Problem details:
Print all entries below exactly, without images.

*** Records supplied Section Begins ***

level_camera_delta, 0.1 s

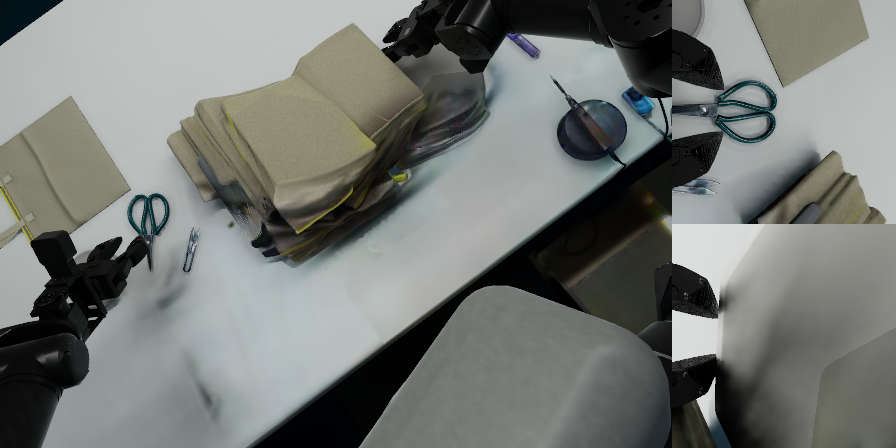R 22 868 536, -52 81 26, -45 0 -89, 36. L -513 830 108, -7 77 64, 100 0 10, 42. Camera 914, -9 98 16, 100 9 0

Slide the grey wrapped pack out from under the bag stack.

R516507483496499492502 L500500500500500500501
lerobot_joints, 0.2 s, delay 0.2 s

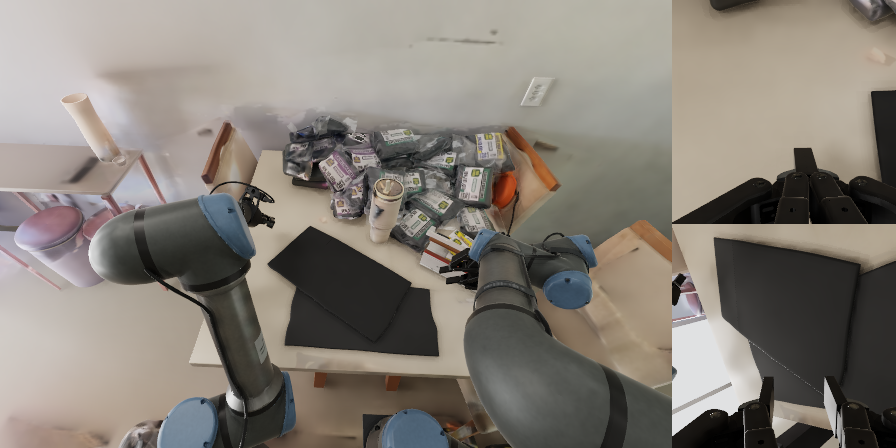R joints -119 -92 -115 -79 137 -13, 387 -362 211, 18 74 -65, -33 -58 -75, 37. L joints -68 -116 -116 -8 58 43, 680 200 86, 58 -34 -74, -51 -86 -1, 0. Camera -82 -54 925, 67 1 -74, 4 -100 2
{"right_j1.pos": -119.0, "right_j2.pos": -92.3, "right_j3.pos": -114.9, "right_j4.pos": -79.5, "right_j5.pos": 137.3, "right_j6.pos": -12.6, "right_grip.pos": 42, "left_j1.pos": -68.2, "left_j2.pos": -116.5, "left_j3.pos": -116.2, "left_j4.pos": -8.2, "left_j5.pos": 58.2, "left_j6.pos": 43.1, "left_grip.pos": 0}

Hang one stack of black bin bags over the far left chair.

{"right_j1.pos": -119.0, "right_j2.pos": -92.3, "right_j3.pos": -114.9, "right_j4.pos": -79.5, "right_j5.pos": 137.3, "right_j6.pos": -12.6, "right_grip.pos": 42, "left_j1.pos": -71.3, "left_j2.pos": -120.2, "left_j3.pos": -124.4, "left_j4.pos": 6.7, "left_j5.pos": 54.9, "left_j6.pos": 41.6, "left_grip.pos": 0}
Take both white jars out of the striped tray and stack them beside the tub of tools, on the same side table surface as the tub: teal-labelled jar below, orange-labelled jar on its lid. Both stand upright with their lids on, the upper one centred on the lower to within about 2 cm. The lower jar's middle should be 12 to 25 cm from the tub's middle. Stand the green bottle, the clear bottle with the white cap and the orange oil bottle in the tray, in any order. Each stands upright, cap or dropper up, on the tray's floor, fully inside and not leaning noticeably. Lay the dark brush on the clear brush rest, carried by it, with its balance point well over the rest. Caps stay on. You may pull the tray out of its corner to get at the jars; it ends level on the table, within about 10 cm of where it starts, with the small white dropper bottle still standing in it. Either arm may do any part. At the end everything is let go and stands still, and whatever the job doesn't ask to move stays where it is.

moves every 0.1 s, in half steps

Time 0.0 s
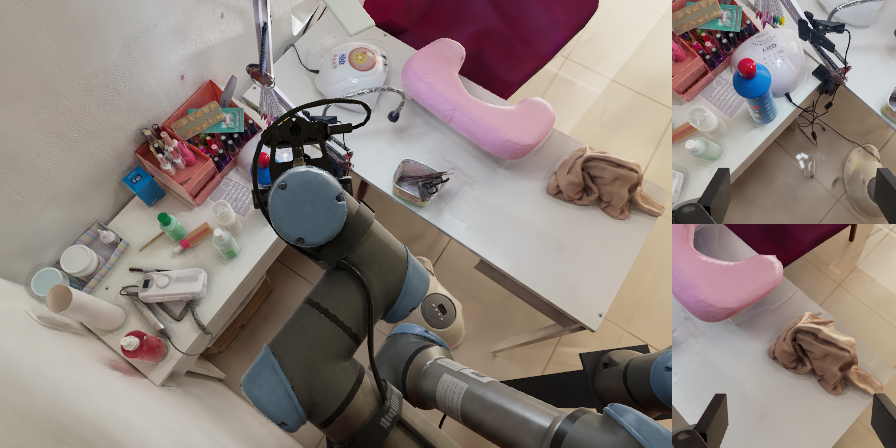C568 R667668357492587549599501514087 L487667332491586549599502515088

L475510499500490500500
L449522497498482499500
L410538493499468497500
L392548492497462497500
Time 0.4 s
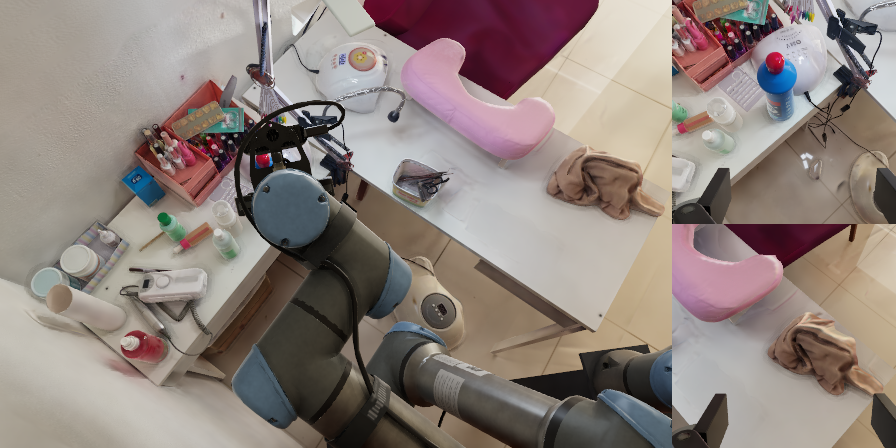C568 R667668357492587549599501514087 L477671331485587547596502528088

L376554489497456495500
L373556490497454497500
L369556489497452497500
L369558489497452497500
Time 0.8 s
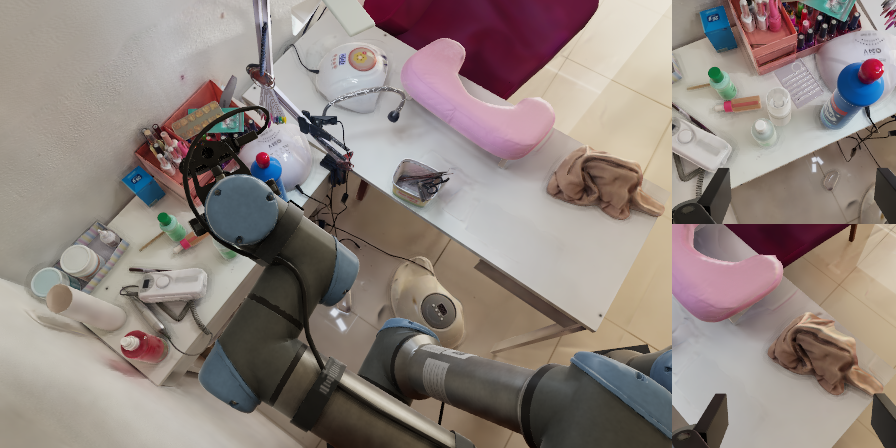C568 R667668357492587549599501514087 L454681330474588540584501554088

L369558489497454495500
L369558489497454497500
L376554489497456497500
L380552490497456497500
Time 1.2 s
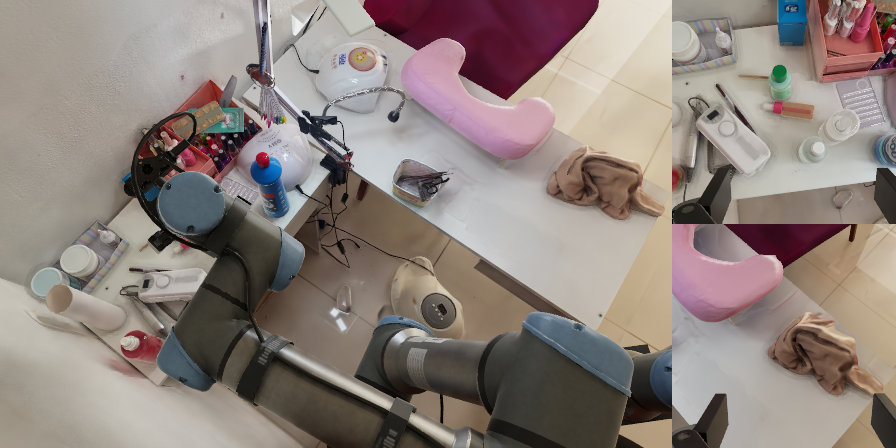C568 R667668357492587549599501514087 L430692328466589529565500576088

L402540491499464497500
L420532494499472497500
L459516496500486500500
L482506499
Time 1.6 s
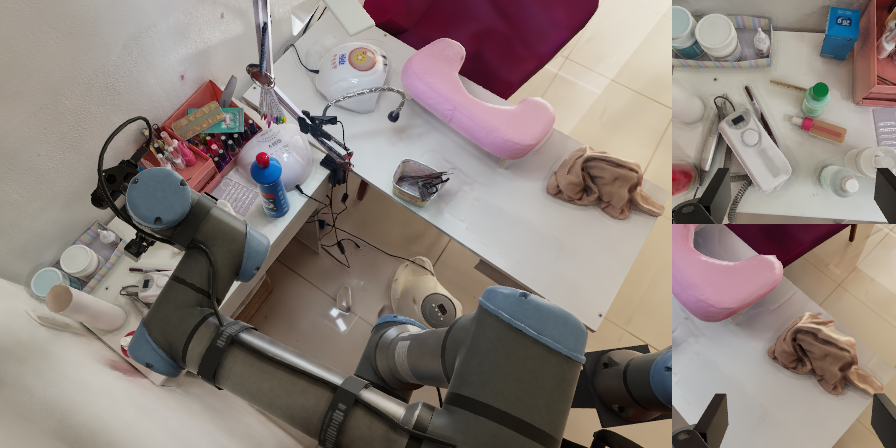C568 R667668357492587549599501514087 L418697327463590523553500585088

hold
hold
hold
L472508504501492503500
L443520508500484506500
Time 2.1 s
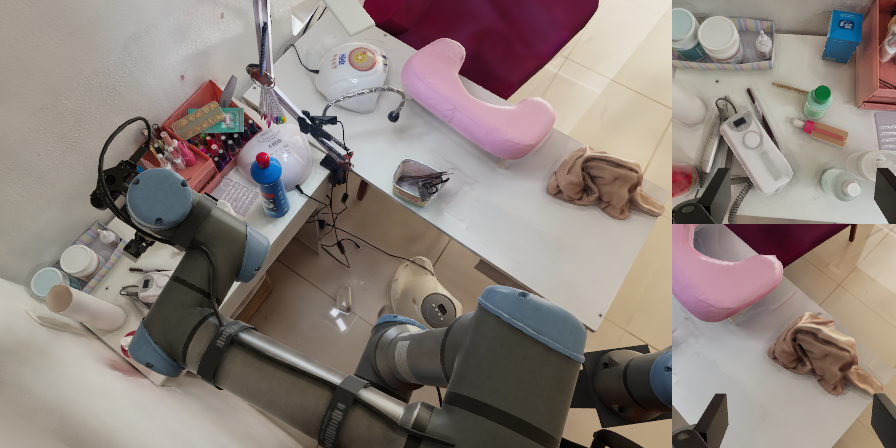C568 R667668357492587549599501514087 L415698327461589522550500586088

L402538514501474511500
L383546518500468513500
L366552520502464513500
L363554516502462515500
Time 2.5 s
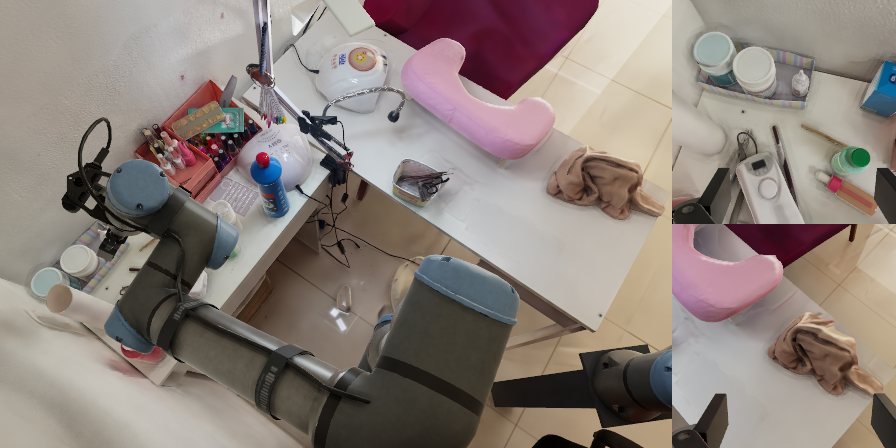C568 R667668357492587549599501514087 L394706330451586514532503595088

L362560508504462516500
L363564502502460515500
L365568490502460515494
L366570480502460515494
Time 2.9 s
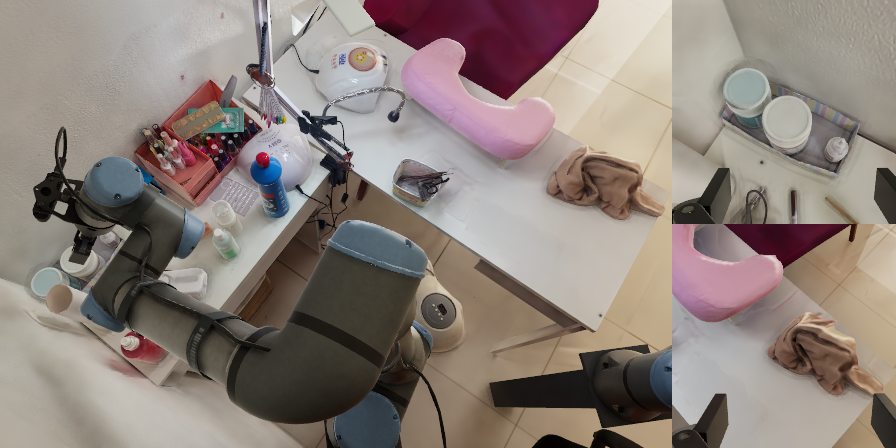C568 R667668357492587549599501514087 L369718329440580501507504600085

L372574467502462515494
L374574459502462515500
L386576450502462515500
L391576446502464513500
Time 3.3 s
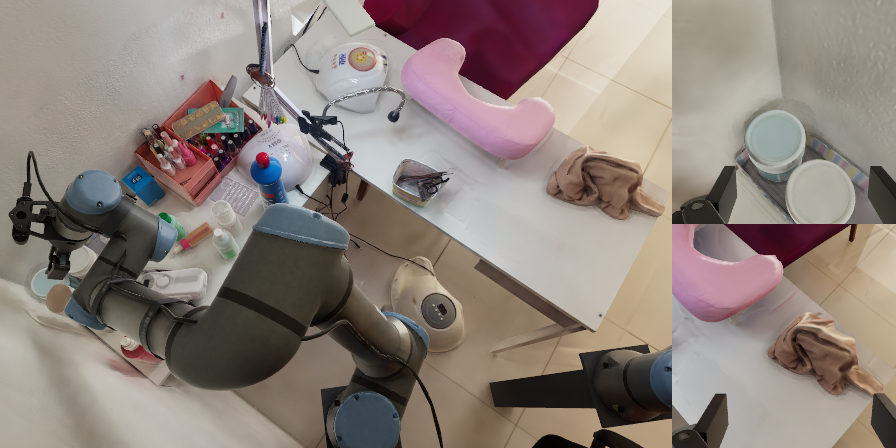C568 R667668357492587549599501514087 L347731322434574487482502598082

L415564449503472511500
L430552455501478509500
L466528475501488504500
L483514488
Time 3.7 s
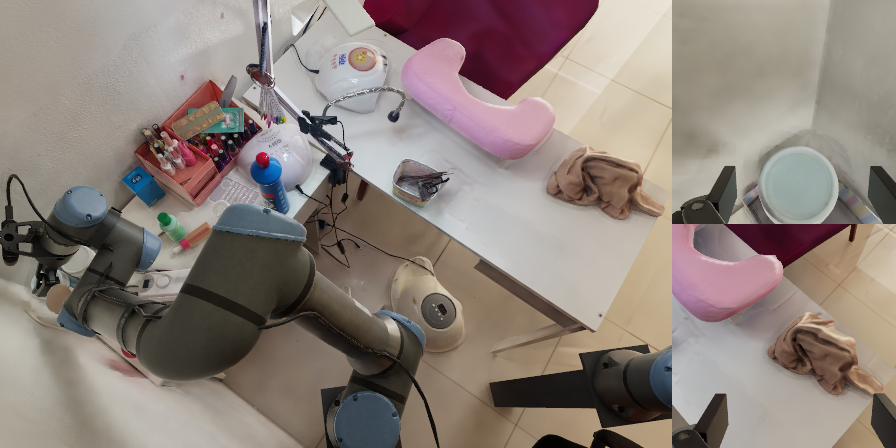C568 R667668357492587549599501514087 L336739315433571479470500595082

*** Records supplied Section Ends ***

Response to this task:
level_camera_delta, 0.1 s

R 22 868 536, -52 81 26, -45 0 -89, 36. L -513 830 108, -7 77 64, 100 0 10, 42. Camera 914, -9 98 16, 100 9 0

Slide the grey wrapped pack out from under the bag stack.

R516507483496499492502 L500500500500500500501
lerobot_joints, 0.2 s, delay 0.2 s

R joints -119 -92 -115 -79 137 -13, 387 -362 211, 18 74 -65, -33 -58 -75, 37. L joints -68 -116 -116 -8 58 43, 680 200 86, 58 -34 -74, -51 -86 -1, 0. Camera -82 -54 925, 67 1 -74, 4 -100 2
{"right_j1.pos": -119.0, "right_j2.pos": -92.3, "right_j3.pos": -114.9, "right_j4.pos": -79.5, "right_j5.pos": 137.3, "right_j6.pos": -12.6, "right_grip.pos": 42, "left_j1.pos": -68.2, "left_j2.pos": -116.5, "left_j3.pos": -116.2, "left_j4.pos": -8.2, "left_j5.pos": 58.2, "left_j6.pos": 43.1, "left_grip.pos": 0}

Hang one stack of black bin bags over the far left chair.

{"right_j1.pos": -119.0, "right_j2.pos": -92.3, "right_j3.pos": -114.9, "right_j4.pos": -79.5, "right_j5.pos": 137.3, "right_j6.pos": -12.6, "right_grip.pos": 42, "left_j1.pos": -71.3, "left_j2.pos": -120.2, "left_j3.pos": -124.4, "left_j4.pos": 6.7, "left_j5.pos": 54.9, "left_j6.pos": 41.6, "left_grip.pos": 0}
Take both white jars out of the striped tray and stack them beside the tub of tools, on the same side table surface as the tub: teal-labelled jar below, orange-labelled jar on its lid. Both stand upright with their lids on, the upper one centred on the lower to within about 2 cm. The lower jar's middle should be 12 to 25 cm from the tub's middle. Stand the green bottle, the clear bottle with the white cap and the orange oil bottle in the tray, in any order. Each stands upright, cap or dropper up, on the tray's floor, fully inside and not leaning noticeably. Lay the dark brush on the clear brush rest, carried by it, with its balance point well over the rest. Caps stay on. You may pull the tray out of its corner to get at the jars; it ends level on the table, within about 10 cm of where it starts, with the small white dropper bottle still standing in it. Either arm may do any part. At the end everything is let go and stands still, and whatever the job doesn't ask to move stays where it is.

moves every 0.1 s, in half steps

Time 0.0 s
C568 R667668357492587549599501514087 L487667332491586549599502515088

L475510499500490500500
L449522497498482499500
L410538493499468497500
L392548492497462497500
Time 0.4 s
C568 R667668357492587549599501514087 L477671331485587547596502528088

L376554489497456495500
L373556490497454497500
L369556489497452497500
L369558489497452497500
Time 0.8 s
C568 R667668357492587549599501514087 L454681330474588540584501554088

L369558489497454495500
L369558489497454497500
L376554489497456497500
L380552490497456497500
Time 1.2 s
C568 R667668357492587549599501514087 L430692328466589529565500576088

L402540491499464497500
L420532494499472497500
L459516496500486500500
L482506499
Time 1.6 s
C568 R667668357492587549599501514087 L418697327463590523553500585088

hold
hold
hold
L472508504501492503500
L443520508500484506500
Time 2.1 s
C568 R667668357492587549599501514087 L415698327461589522550500586088

L402538514501474511500
L383546518500468513500
L366552520502464513500
L363554516502462515500
Time 2.5 s
C568 R667668357492587549599501514087 L394706330451586514532503595088

L362560508504462516500
L363564502502460515500
L365568490502460515494
L366570480502460515494
Time 2.9 s
C568 R667668357492587549599501514087 L369718329440580501507504600085

L372574467502462515494
L374574459502462515500
L386576450502462515500
L391576446502464513500
Time 3.3 s
C568 R667668357492587549599501514087 L347731322434574487482502598082

L415564449503472511500
L430552455501478509500
L466528475501488504500
L483514488
Time 3.7 s
C568 R667668357492587549599501514087 L336739315433571479470500595082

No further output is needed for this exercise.